Octoraro Native Plant Nursery
Kirkwood (Lancaster County)
Octoraro Native Plant Nursery has been in business for 27 years, growing native trees and shrubs for environmental restoration and conservation projects. As wholesale growers, their customers include contractors, nurseries, non-profit organizations, government agencies, schools, golf courses, and landowners employing conservation practices.
Octoraro employs 35 people. Seasonal Amish workers (85 percent of the company's workforce) help produce, grow, and maintain the plant inventory. They also load and ship plants to customers throughout the mid-Atlantic region.
"The Chesapeake and Delaware Bays and all of Pennsylvania's watersheds are why we are in business," says Jim MacKenzie, Octoraro's president and co-owner. "About 75 to 80 percent of our business is related somehow to water quality improvement plantings. We do some upland species, urban environment and reforestation, but the vast majority goes to riparian buffers, wetland mitigation, bio retention, and green infrastructure.
"Because of this specialization, if federal and state funding were scaled back, we would certainly feel those cutbacks, if other revenues weren't recognized elsewhere. This could potentially translate to jobs," MacKenzie says. "At risk, potentially, would be hundreds of thousands of dollars of revenue, and real jobs along with the ripple effect to the local economy. That's the scenario, if it (federal funding) is zeroed out or scaled back, we would definitely be impacted."
A diverse clientele that includes private sector business means the nursery doesn't rely solely on revenue originating from state and federal sources. "We feel the time is right for increased private sector involvement with helping agencies and non-profits alike achieve projected water quality goals," MacKenzie says. "At times of change like this, there is also opportunity, and the private sector is showing more and more interest in being a strategic partner with these efforts."

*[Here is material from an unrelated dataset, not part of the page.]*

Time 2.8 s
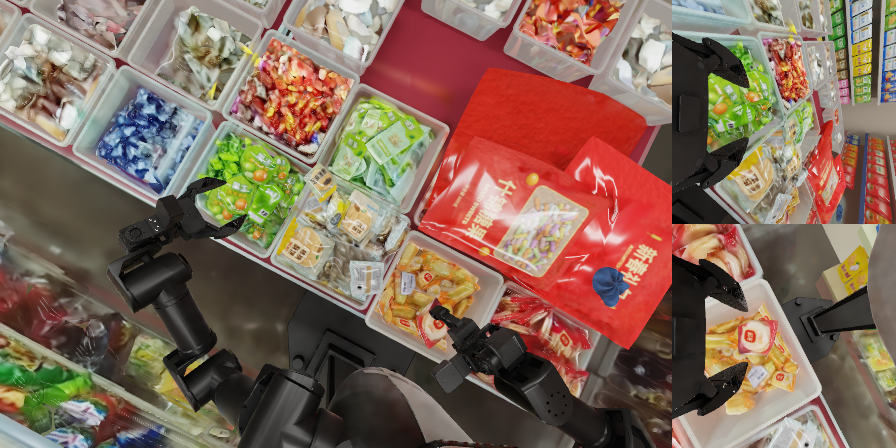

The nursery does its part to improve water quality in the Octoraro watershed. It created a four-acre wetland in the flood plain of the Octoraro as a passive, water quality treatment facility cleaning runoff. Stormwater runoff from the nursery and adjoining farms (including 150-200 acres of agriculture that are treated twice a year with biosolids) is diverted to this wetland complex. "All that is flowing through our planted Octoraro complex before it goes into the creek," Jim MacKenzie adds.
Conserving water is also a priority. MacKenzie says utilizing drip irrigation reduces water use at the nursery by 80 percent over traditional overhead irrigation. The company also uses electric vehicles and recycles and reuses plastics.
"We do a lot of initiatives that improve the water quality right here in the Octoraro watershed," MacKenzie says. "That's great for the Octoraro, because the Octoraro is one of the key targeted watersheds for the Bay right now. The Bay benefits when we can do these things locally."